4275_1554572287538Before the race I bumped into one of the guys from the Embrace your Pace Group and decided to try to stay with him. I did alright for the first half. it was a rolling start so there was alot of dodging slower runners and strollers at the beginning. Aaron is a big believer in negative splits, which is kinda the opposite approach I’ve always used. However, with someone there who I know that I can stay with during the group runs I thought I would give it a try.

I made 2 errors.

Error number 1, we had just had a kid 4 days ago. I was exhausted. Turns out that birth is taxing even for the dad, although I’m sure its to a lesser degree than the mom.

Error number 2

This is kind of 2 errors in one. I had only been on 1 run in the previous 2 weeks. and that lead to the second part of the error. I kinda have 2 modes, going hard and seriously laid back. I have no concept of internal pacing. During the group runs I push myself to stay with people. Aaron has more pace disciple than I do and uses the group runs as “easy” run. So, my pushing after a month of intense training can stay with Aaron’s easy to moderate run. His race pace is..um..faster. Had I stayed with the training through to the race I may have had a shot of staying with him. After 2 weeks of nearly nothing I feel lucky to have stayed with him as long as I did.

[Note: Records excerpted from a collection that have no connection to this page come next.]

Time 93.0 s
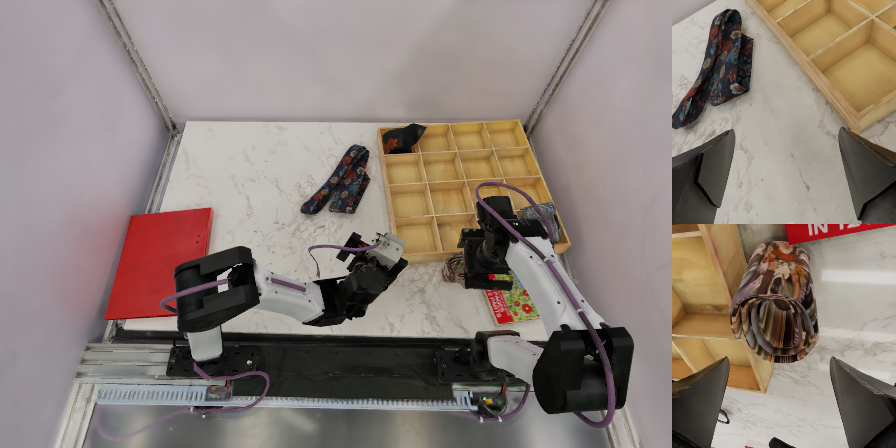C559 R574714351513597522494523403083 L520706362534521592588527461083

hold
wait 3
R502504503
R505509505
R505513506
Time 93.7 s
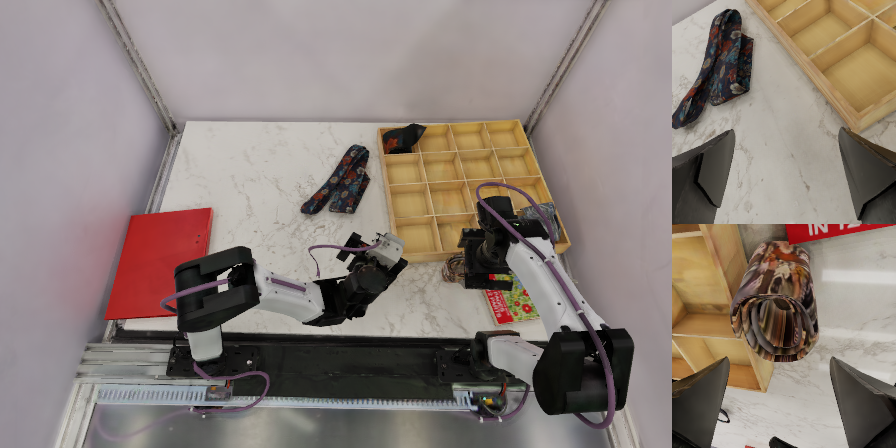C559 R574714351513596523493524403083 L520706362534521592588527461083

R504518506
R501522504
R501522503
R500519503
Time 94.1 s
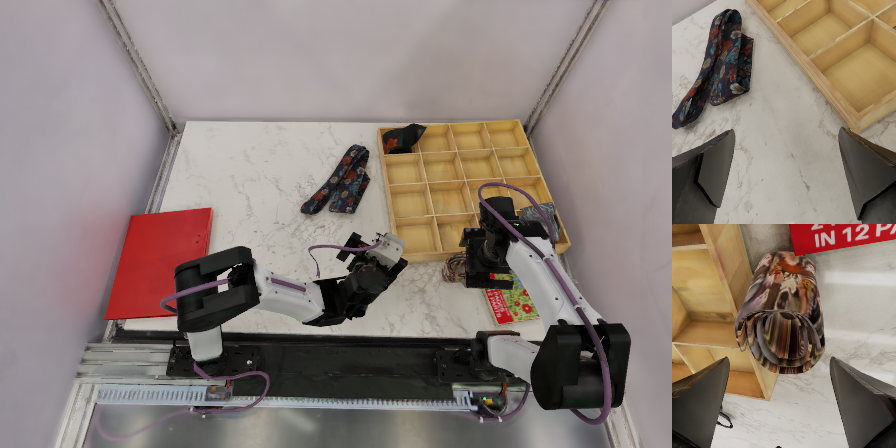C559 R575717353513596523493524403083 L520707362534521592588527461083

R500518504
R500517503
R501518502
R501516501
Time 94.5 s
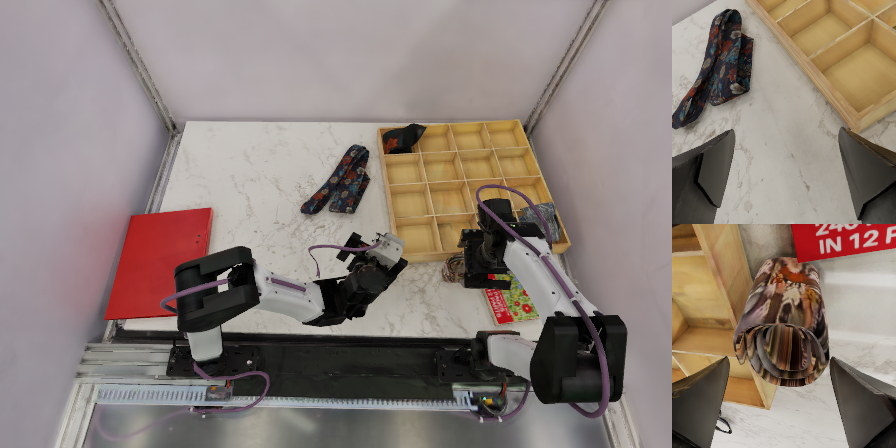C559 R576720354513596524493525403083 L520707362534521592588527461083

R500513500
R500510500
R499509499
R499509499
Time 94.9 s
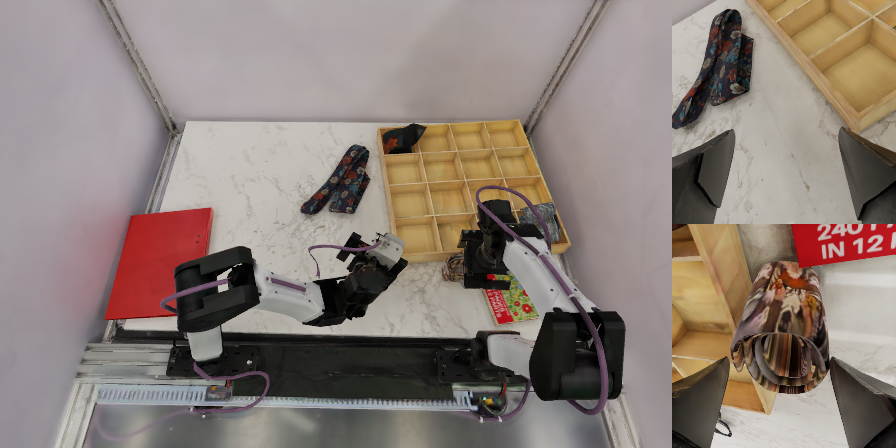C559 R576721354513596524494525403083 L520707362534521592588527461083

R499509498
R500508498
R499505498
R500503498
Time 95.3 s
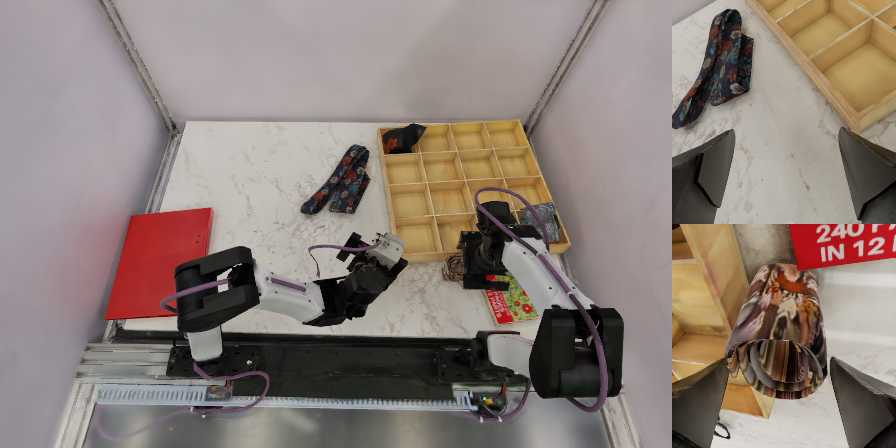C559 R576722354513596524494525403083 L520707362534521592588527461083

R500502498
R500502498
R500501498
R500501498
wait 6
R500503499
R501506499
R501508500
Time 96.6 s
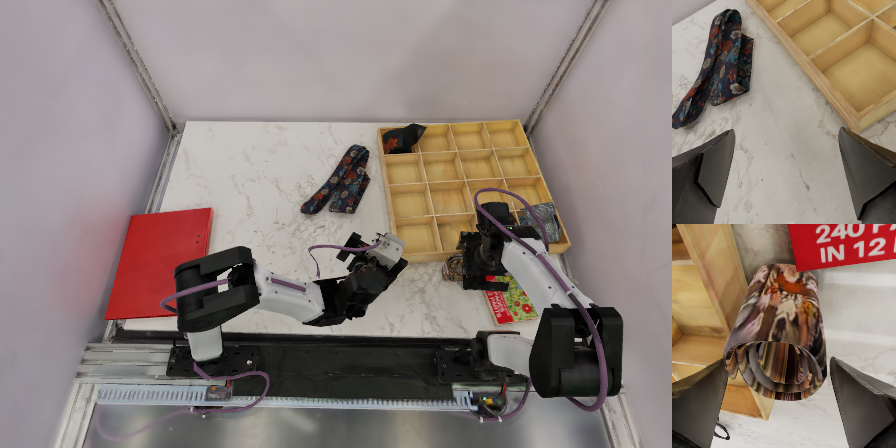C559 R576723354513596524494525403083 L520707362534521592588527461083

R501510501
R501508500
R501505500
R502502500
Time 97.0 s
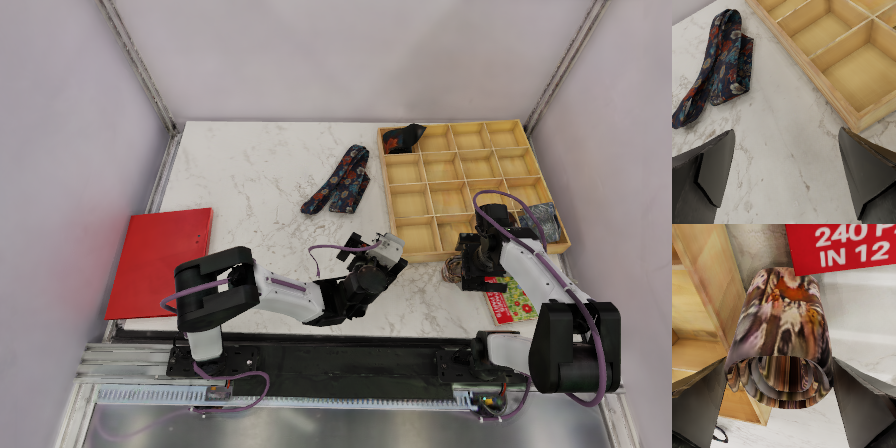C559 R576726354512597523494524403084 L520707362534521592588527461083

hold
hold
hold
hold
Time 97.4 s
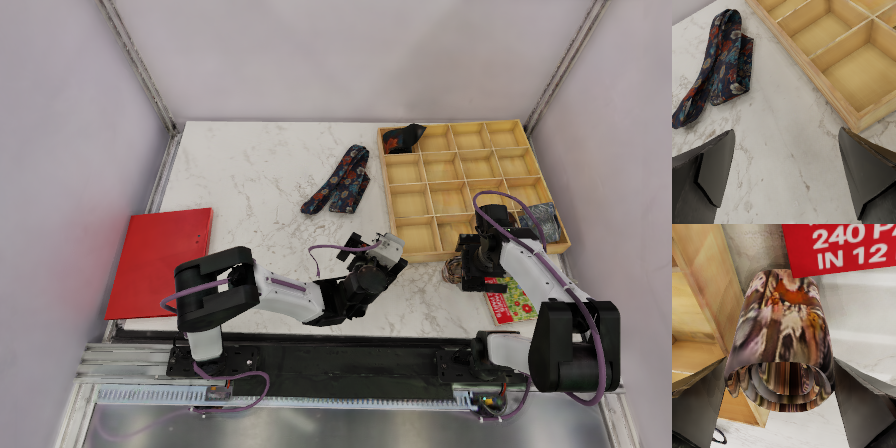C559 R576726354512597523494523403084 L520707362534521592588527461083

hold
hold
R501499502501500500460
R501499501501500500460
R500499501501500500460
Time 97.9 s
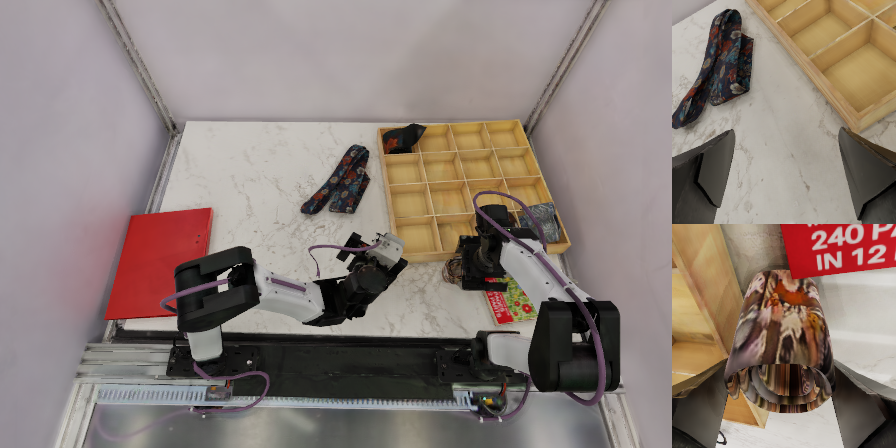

It was really cool to see him at the end of the race cheering me to the finish. He did mention that the strength of my finishing kick was an inspiring thing to watch. Admittedly I can drop the hammer down when I need to, just not for very long.

But my kick is part of what frustrates me so much. I can get down under 5:30 pace during the kick to the finish. So to me that says that I’ve got the foot turnover and power to go fast. I’m just not sure if I don’t have the endurance or my brain doesn’t think I have the endurance to go that fast for 3 miles.

My high school coach always thought that I was subconsciously holding on to too much reserve. I think it it has more to do with going too fast at the start, and slowing down to a recharge pace in the middle. So, next race I’m going to try for a negative split. Its time to stop thinking like a sprinter and think like an endurance runner.